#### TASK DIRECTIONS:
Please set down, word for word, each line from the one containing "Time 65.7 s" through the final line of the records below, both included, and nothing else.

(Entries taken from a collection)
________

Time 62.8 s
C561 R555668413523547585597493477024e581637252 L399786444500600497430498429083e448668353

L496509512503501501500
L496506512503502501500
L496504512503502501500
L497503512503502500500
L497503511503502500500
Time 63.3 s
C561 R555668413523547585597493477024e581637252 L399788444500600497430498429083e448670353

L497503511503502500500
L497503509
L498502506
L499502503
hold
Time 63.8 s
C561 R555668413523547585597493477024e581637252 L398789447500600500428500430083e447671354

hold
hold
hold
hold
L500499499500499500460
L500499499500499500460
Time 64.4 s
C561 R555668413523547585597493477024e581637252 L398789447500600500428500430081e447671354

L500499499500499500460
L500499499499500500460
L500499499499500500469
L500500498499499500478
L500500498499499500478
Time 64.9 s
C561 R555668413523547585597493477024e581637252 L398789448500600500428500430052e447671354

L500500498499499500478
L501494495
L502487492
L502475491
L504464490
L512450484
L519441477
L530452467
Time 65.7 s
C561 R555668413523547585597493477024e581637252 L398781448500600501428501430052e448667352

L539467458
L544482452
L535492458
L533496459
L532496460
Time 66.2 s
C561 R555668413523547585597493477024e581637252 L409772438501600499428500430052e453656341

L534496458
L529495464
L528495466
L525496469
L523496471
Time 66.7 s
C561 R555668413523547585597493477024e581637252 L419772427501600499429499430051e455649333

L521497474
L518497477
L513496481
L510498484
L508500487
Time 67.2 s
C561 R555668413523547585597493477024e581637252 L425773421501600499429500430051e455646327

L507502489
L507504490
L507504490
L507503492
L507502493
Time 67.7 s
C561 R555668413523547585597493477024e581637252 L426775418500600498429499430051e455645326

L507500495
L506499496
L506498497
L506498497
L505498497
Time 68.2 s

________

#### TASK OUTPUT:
Time 65.7 s
C561 R555668413523547585597493477024e581637252 L398781448500600501428501430052e448667352

L539467458
L544482452
L535492458
L533496459
L532496460
Time 66.2 s
C561 R555668413523547585597493477024e581637252 L409772438501600499428500430052e453656341

L534496458
L529495464
L528495466
L525496469
L523496471
Time 66.7 s
C561 R555668413523547585597493477024e581637252 L419772427501600499429499430051e455649333

L521497474
L518497477
L513496481
L510498484
L508500487
Time 67.2 s
C561 R555668413523547585597493477024e581637252 L425773421501600499429500430051e455646327

L507502489
L507504490
L507504490
L507503492
L507502493
Time 67.7 s
C561 R555668413523547585597493477024e581637252 L426775418500600498429499430051e455645326

L507500495
L506499496
L506498497
L506498497
L505498497
Time 68.2 s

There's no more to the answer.